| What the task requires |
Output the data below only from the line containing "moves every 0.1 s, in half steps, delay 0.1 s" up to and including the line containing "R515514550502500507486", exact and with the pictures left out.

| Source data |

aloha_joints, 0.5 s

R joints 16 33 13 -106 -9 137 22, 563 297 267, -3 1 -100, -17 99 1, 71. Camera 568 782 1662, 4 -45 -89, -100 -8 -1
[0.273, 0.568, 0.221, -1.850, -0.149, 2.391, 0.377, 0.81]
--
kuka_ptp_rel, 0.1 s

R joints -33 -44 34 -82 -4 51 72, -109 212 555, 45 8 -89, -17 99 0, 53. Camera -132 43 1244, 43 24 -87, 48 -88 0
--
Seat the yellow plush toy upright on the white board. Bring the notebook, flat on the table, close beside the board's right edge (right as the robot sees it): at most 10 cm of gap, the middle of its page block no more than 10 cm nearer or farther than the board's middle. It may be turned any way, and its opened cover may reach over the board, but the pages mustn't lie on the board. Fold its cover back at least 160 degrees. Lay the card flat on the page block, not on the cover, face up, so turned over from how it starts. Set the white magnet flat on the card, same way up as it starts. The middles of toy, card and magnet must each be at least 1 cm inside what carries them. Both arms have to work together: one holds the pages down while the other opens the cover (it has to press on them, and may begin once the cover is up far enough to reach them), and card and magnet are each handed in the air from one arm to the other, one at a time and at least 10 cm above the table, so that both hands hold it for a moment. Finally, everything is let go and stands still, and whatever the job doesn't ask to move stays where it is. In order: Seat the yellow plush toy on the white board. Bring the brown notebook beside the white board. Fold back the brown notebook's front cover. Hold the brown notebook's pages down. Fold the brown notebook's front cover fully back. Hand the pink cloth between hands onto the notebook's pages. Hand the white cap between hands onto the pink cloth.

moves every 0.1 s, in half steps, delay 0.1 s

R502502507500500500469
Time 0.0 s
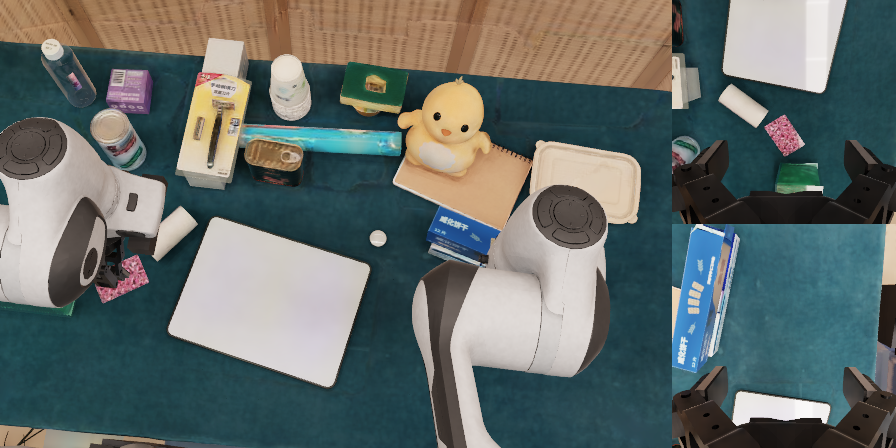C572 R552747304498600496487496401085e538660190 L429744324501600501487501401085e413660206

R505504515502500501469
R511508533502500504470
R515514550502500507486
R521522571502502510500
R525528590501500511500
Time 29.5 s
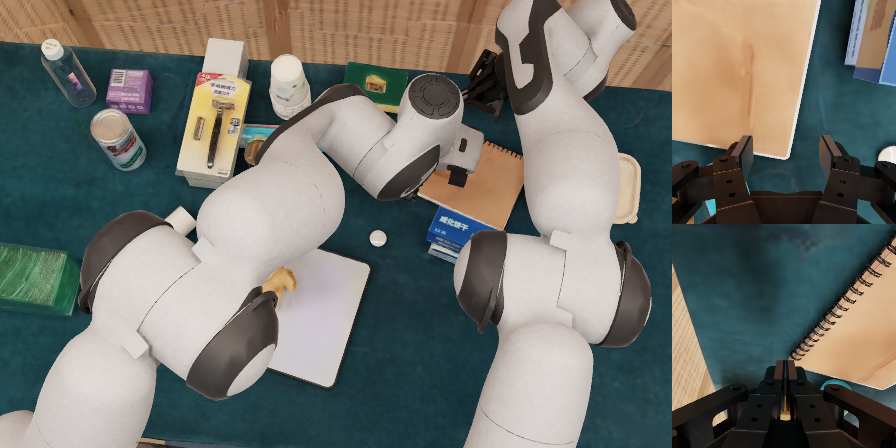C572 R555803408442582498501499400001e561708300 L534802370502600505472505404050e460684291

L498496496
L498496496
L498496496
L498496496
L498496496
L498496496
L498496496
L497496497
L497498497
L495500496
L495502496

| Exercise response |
moves every 0.1 s, in half steps, delay 0.1 s

R502502507500500500469
Time 0.0 s
C572 R552747304498600496487496401085e538660190 L429744324501600501487501401085e413660206

R505504515502500501469
R511508533502500504470
R515514550502500507486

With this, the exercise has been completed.